[HN Gopher] Bundling binary tools in Python wheels
       ___________________________________________________________________
        
       Bundling binary tools in Python wheels
        
       Author : pcr910303
       Score  : 93 points
       Date   : 2022-06-17 12:00 UTC (11 hours ago)
        
 (HTM) web link (simonwillison.net)
 (TXT) w3m dump (simonwillison.net)
        
       | physicsguy wrote:
       | The issues with this were always:
       | 
       | * size of wheels you can upload is constrained by PyPi
       | 
       | * difficult to support multiple versions across multiple
       | operating systems, unless you provide a source distribution,
       | which is then...
       | 
       | * Still a nightmare on Windows
        
         | jborean93 wrote:
         | > size of wheels you can upload is constrained by PyPi
         | 
         | I feel PyPi is pretty generous with their limits. You can even
         | request more once you hit the ceiling, i think it's around 60MB
         | [1]. There are some wheels that are crazy large, tensorflow-gpu
         | [2] are around 500MB each. I think there's discussions out
         | there to try and find ways of alleviating this problem on PyPi.
         | 
         | > difficult to support multiple versions across multiple
         | operating systems, unless you provide a source distribution,
         | which is then...
         | 
         | This can be a problem but I've found that recently the problem
         | has improved quite a lot. You can create manylinux wheels for
         | both x86, x64, and arm64 which cover pretty a lot of the Linux
         | distributions using glibc. A musllinux tag was recently added
         | to cover musl based distributions like Alpine. MacOS wheels
         | support both x64, arm64, and can even be a universal2 wheel.

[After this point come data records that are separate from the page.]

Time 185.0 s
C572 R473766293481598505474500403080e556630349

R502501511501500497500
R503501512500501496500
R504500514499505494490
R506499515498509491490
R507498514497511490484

         | Windows is still purely x86 or x64 for now but I've seen some
         | people work on arm64 support support in CPython and once that's
         | in I'm sure PyPi won't be too far around. There are also some
         | great tools like cibuildwheel [3] that make building and
         | testing these wheels pretty simple.
         | 
         | > Still a nightmare on Windows
         | 
         | I'm actually curious what is a nightmare about Windows. I found
         | that Windows is probably the easiest of all the platforms to
         | build and upload wheels for. You aren't limited to a tiny
         | subset of system libs, like you are on Linux, and building them
         | is mostly the same process. Probably the hardest thing is
         | ensuring you have tue correct vs build kit installed but that's
         | not insurmountable.
         | 
         | [1] https://pypi.org/help/#file-size-limit
         | 
         | [2] https://pypi.org/project/tensorflow-gpu/#files
         | 
         | [3] https://github.com/pypa/cibuildwheel
        
       | zackees wrote:
       | I've done this for static-ffmpeg with the added bonus of
       | downloading ffmpeg binaries on first use.
        
         | remram wrote:
         | That's a bit different than putting it in the wheel. It will
         | not work with tools for vendoring, caching, or mirroring
         | dependencies. It will also stop working if the separate place
         | you get the binaries from breaks or runs out of money or purges
         | that specific version from their site.
        
         | [deleted]
        
       | homarp wrote:
       | next step is to use https://github.com/jart/cosmopolitan to build
       | the binary
        
         | michelpp wrote:
         | Awesome I'm gonna check this out for my bundle!
        
       | the__alchemist wrote:
       | I built a Python version and dependency manager; program is a
       | standalone executable coded in Rust. One installation method is
       | as a wheel, by using this trick. Hosted on PyPi, users can
       | install with Pip etc.
        
       | mid-kid wrote:
       | This sort of thing sounds like something better left to a proper
       | package manager like Nix. Reproducibility and a complete top-to-
       | bottom dependency chain are key in making sure a package works
       | well into the future.
        
         | Spivak wrote:
         | Which is all nice in theory except you have to meet people
         | where they are and that's using pip and publishing on Pypi.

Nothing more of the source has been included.